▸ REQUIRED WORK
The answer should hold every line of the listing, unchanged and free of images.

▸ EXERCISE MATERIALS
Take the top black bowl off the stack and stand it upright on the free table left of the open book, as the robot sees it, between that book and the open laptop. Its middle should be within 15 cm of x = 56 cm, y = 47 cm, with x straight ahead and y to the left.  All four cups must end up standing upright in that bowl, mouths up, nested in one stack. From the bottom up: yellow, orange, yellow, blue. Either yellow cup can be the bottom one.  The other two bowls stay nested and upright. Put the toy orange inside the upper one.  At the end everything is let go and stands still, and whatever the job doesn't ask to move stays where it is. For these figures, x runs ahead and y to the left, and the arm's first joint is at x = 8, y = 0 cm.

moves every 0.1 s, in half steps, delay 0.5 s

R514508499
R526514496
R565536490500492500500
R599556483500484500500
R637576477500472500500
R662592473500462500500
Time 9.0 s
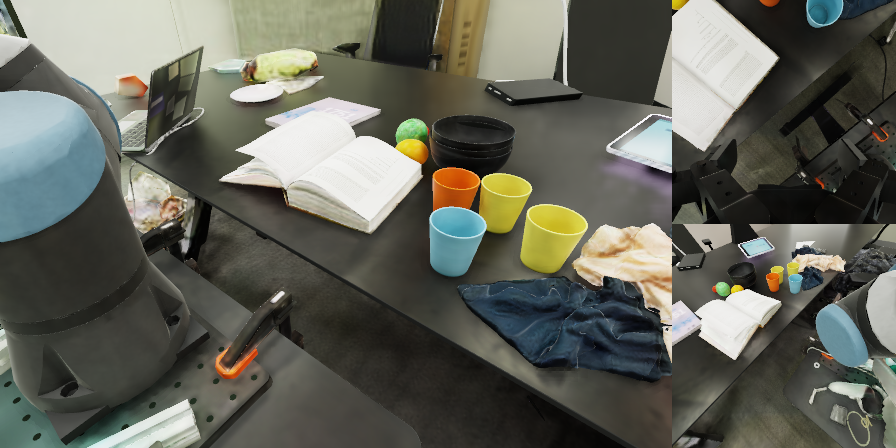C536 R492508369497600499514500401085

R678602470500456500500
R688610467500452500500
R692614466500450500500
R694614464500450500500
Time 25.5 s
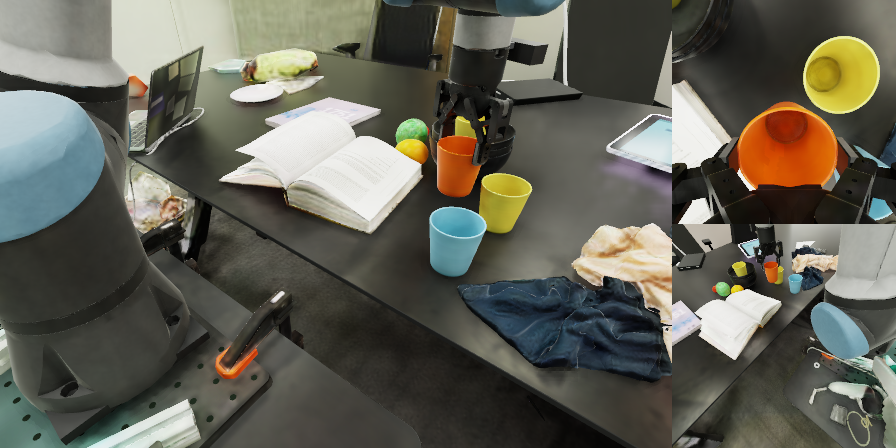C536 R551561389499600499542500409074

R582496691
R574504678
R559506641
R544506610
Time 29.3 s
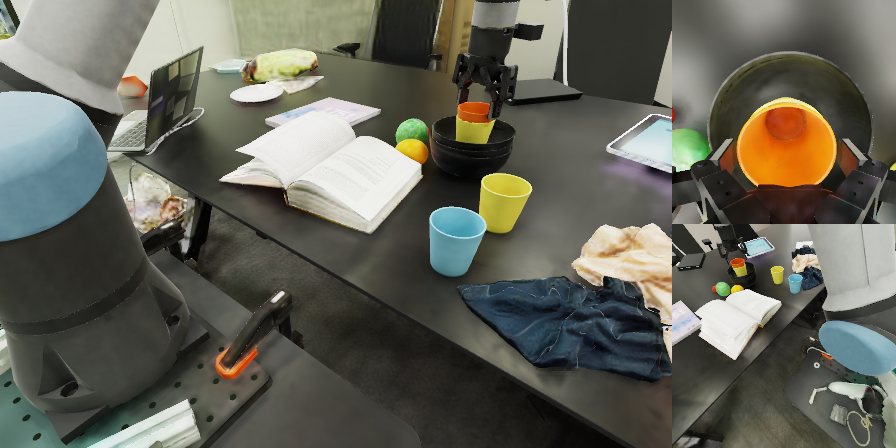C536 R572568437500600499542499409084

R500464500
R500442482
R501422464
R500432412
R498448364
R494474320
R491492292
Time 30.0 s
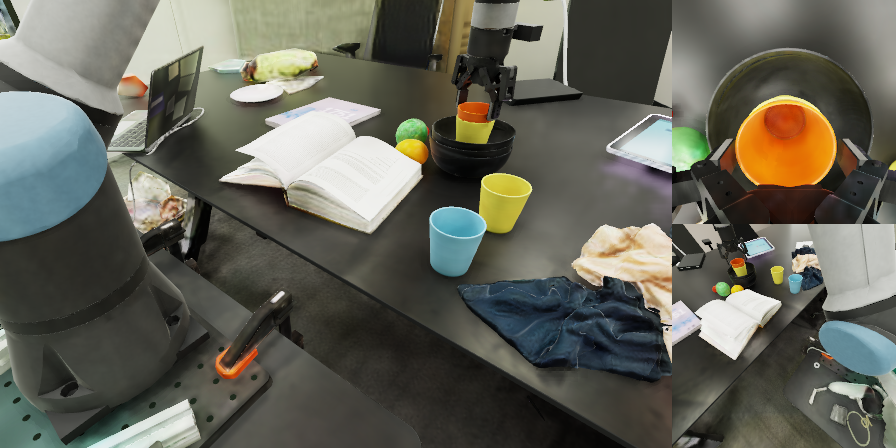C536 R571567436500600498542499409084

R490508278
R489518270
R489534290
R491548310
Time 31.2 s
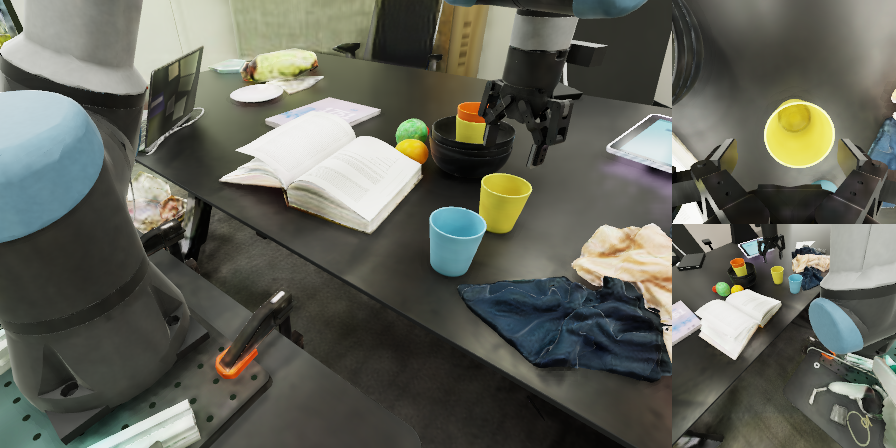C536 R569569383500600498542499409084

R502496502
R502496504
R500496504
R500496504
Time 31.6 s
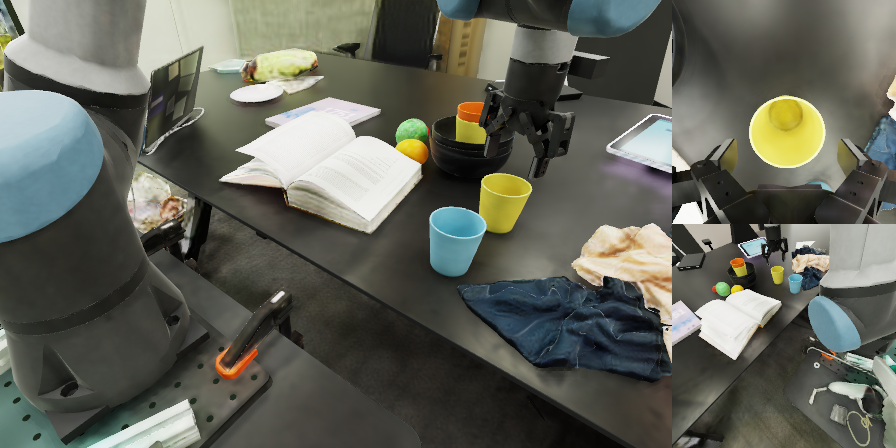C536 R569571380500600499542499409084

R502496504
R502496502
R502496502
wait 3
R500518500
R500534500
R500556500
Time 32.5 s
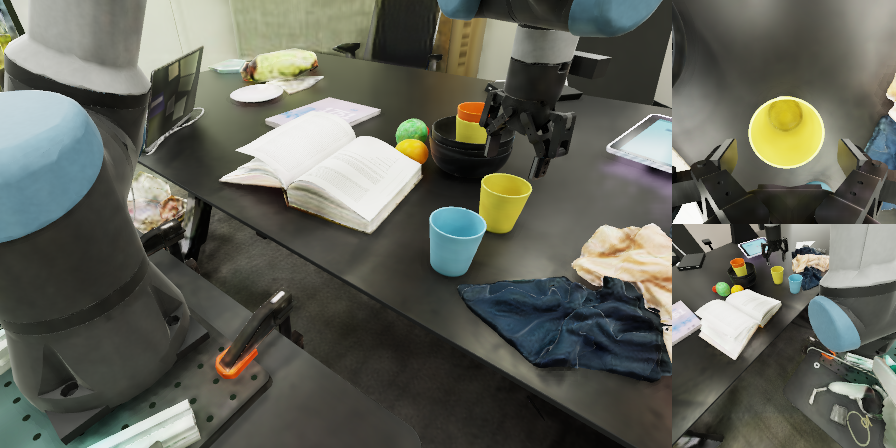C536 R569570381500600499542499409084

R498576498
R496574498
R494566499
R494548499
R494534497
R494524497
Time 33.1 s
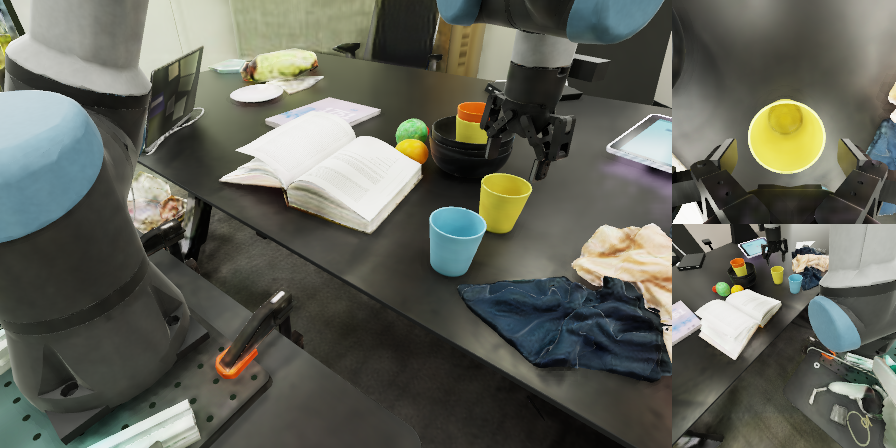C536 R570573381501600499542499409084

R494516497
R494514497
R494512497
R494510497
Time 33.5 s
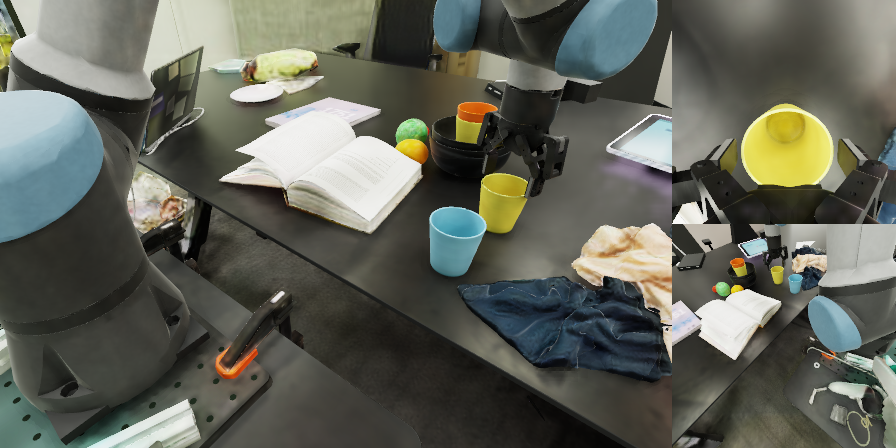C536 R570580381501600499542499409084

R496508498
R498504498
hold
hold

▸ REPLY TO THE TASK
Take the top black bowl off the stack and stand it upright on the free table left of the open book, as the robot sees it, between that book and the open laptop. Its middle should be within 15 cm of x = 56 cm, y = 47 cm, with x straight ahead and y to the left.  All four cups must end up standing upright in that bowl, mouths up, nested in one stack. From the bottom up: yellow, orange, yellow, blue. Either yellow cup can be the bottom one.  The other two bowls stay nested and upright. Put the toy orange inside the upper one.  At the end everything is let go and stands still, and whatever the job doesn't ask to move stays where it is. For these figures, x runs ahead and y to the left, and the arm's first joint is at x = 8, y = 0 cm.

moves every 0.1 s, in half steps, delay 0.5 s

R514508499
R526514496
R565536490500492500500
R599556483500484500500
R637576477500472500500
R662592473500462500500
Time 9.0 s
C536 R492508369497600499514500401085

R678602470500456500500
R688610467500452500500
R692614466500450500500
R694614464500450500500
Time 25.5 s
C536 R551561389499600499542500409074

R582496691
R574504678
R559506641
R544506610
Time 29.3 s
C536 R572568437500600499542499409084

R500464500
R500442482
R501422464
R500432412
R498448364
R494474320
R491492292
Time 30.0 s
C536 R571567436500600498542499409084

R490508278
R489518270
R489534290
R491548310
Time 31.2 s
C536 R569569383500600498542499409084

R502496502
R502496504
R500496504
R500496504
Time 31.6 s
C536 R569571380500600499542499409084

R502496504
R502496502
R502496502
wait 3
R500518500
R500534500
R500556500
Time 32.5 s
C536 R569570381500600499542499409084

R498576498
R496574498
R494566499
R494548499
R494534497
R494524497
Time 33.1 s
C536 R570573381501600499542499409084

R494516497
R494514497
R494512497
R494510497
Time 33.5 s
C536 R570580381501600499542499409084

R496508498
R498504498
hold
hold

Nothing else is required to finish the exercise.